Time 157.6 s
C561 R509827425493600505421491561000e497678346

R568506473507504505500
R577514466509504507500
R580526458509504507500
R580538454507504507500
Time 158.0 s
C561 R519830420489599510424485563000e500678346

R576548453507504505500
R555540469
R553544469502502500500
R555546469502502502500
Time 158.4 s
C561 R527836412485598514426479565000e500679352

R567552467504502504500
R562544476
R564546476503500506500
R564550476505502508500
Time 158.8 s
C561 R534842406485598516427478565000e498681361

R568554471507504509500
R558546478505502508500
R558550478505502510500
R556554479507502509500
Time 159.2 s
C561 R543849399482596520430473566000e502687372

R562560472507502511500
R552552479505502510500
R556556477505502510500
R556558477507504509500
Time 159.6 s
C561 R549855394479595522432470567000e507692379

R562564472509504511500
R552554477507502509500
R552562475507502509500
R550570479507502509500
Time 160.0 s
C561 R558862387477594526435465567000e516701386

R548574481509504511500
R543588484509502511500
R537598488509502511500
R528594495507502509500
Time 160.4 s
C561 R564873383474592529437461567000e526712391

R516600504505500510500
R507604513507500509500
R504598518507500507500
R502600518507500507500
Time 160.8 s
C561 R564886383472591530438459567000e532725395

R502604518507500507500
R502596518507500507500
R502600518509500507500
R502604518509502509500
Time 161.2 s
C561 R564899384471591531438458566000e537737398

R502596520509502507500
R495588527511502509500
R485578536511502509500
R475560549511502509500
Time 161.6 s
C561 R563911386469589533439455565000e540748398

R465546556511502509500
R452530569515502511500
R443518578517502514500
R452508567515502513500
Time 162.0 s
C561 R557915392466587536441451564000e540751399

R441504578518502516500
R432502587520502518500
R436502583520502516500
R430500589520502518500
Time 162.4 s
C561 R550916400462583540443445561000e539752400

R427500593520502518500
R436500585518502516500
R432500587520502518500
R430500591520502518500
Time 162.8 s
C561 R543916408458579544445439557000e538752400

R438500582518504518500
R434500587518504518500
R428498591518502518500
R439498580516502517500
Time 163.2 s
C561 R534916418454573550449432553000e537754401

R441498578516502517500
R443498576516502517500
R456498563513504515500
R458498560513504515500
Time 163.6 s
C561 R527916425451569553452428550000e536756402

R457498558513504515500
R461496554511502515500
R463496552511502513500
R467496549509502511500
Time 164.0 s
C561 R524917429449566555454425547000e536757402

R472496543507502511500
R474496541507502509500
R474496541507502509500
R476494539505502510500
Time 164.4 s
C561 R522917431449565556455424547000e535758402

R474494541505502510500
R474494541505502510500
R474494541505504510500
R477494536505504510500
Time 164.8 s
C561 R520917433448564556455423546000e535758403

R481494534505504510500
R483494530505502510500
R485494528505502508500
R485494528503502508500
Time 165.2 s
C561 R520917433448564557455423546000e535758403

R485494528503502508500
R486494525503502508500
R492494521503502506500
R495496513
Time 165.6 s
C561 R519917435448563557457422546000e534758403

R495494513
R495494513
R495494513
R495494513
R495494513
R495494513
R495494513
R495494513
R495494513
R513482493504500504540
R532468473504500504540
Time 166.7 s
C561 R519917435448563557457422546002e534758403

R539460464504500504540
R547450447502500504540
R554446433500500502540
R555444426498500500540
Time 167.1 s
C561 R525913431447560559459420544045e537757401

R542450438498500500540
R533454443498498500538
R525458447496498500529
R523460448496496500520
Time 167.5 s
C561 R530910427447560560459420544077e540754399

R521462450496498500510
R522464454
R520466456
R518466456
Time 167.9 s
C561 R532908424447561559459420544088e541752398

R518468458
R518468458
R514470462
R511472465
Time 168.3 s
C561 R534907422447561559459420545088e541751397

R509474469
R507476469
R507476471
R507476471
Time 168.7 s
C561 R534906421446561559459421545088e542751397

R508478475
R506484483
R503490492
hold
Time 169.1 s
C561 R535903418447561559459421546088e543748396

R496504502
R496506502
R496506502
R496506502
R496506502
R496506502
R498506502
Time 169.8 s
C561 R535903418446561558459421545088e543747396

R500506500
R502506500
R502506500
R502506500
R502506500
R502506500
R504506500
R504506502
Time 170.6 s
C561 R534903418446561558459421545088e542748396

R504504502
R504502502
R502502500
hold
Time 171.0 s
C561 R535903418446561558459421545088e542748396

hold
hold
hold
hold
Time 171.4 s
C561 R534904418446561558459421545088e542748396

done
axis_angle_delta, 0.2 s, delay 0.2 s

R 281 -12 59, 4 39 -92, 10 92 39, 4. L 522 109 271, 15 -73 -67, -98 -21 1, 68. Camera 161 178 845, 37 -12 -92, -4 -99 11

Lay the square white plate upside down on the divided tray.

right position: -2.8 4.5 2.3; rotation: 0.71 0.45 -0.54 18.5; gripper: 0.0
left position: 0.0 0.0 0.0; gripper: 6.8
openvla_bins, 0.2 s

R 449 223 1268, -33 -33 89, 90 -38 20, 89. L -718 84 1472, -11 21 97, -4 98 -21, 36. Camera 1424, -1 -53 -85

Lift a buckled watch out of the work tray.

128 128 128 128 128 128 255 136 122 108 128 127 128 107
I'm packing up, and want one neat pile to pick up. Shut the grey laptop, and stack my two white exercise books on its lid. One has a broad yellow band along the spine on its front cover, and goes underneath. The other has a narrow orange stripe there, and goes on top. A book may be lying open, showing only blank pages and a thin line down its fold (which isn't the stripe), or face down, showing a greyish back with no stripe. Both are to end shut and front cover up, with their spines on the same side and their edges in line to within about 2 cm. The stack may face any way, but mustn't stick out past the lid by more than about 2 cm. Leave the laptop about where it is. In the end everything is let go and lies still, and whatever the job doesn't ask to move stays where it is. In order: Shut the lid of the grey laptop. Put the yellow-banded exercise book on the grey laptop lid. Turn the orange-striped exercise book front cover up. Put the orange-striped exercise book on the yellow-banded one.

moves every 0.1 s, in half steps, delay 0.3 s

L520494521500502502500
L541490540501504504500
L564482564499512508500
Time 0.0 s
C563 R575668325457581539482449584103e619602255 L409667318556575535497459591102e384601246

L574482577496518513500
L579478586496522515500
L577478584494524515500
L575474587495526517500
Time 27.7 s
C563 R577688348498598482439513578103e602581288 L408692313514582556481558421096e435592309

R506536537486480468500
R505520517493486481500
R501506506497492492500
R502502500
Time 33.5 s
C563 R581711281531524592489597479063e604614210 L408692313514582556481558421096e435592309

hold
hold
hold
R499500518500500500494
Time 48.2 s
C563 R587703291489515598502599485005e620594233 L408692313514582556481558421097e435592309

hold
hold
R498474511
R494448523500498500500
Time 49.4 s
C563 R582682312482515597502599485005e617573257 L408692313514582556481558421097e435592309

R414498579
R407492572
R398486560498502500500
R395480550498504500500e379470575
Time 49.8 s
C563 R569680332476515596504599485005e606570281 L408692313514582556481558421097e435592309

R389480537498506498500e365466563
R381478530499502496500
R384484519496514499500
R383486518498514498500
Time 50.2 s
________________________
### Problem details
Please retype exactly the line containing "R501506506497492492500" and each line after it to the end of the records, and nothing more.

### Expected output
R501506506497492492500
R502502500
Time 33.5 s
C563 R581711281531524592489597479063e604614210 L408692313514582556481558421096e435592309

hold
hold
hold
R499500518500500500494
Time 48.2 s
C563 R587703291489515598502599485005e620594233 L408692313514582556481558421097e435592309

hold
hold
R498474511
R494448523500498500500
Time 49.4 s
C563 R582682312482515597502599485005e617573257 L408692313514582556481558421097e435592309

R414498579
R407492572
R398486560498502500500
R395480550498504500500e379470575
Time 49.8 s
C563 R569680332476515596504599485005e606570281 L408692313514582556481558421097e435592309

R389480537498506498500e365466563
R381478530499502496500
R384484519496514499500
R383486518498514498500
Time 50.2 s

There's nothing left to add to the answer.